Throughout the experiment, Frommel and Lye track the baby herring’s rate of development, survival, and size at hatching, collecting each egg and herring from their tank and examining them under the microscope in a single drop of water. The researchers are amazed by what they see once the herring start to hatch.

“Under the microscope you see these incredible structures, colors, and behaviors,” says Frommel. “I was really surprised by seeing their behaviors right after they hatch. They have almost these attitudes. People don’t really think of fish larvae as having personalities but they already have complex behaviors.”

First photo: A tiny newly hatched herring larva is examined under a microscope. The yolk sac, attached to the body just behind the head, provides it with energy to grow and keep even levels of carbon dioxide and oxygen. Second photo: Each larva is closely examined for any abnormalities, which could be caused by being exposed to high levels of air or high levels of carbon dioxide in water. Photos by Andrea Frommel

It’s tricky to not get attached. “They’re really cute. They’re really fun to rear.”

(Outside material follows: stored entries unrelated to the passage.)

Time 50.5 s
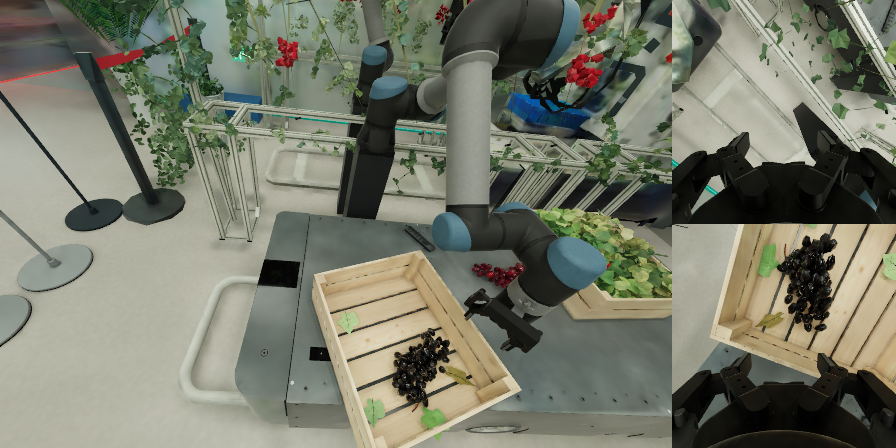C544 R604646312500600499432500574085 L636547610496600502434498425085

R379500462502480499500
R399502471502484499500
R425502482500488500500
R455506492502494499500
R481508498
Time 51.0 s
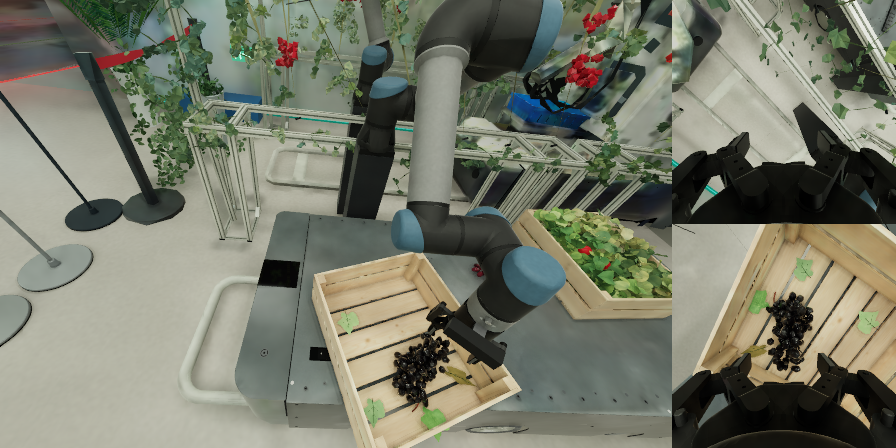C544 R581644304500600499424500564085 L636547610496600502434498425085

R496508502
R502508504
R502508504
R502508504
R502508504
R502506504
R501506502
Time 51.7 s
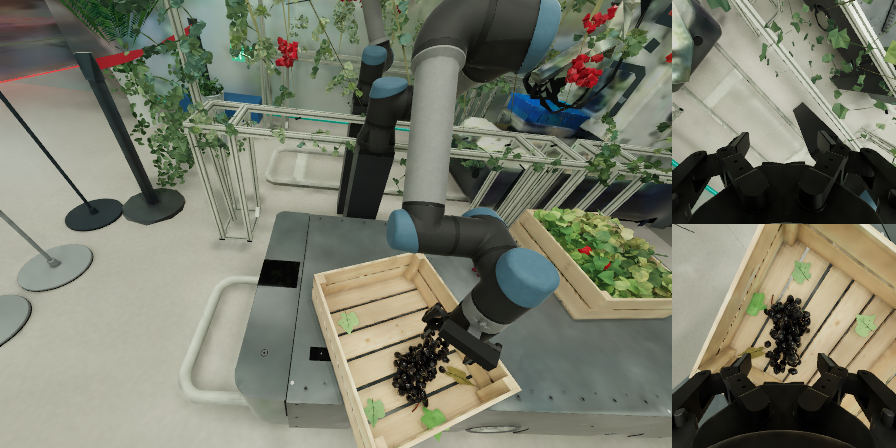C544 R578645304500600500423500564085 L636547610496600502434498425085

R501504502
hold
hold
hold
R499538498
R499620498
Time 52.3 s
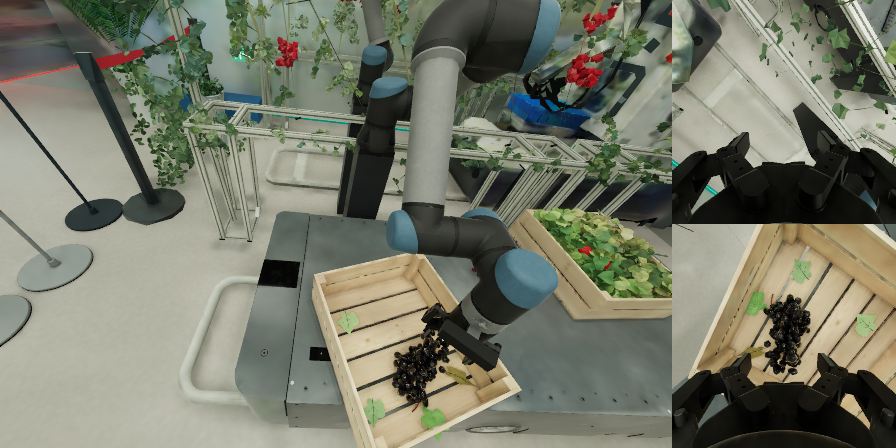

The three-week-long experiment is a pilot study, and limited in scope due to COVID-19 restrictions. Frommel hopes to expand it next year to spend more time raising the baby herring past the larval stage, taking additional measurements, and sourcing herring from more than one location. If all goes well, she plans to be scouring media sources for the annual herring show once again next spring.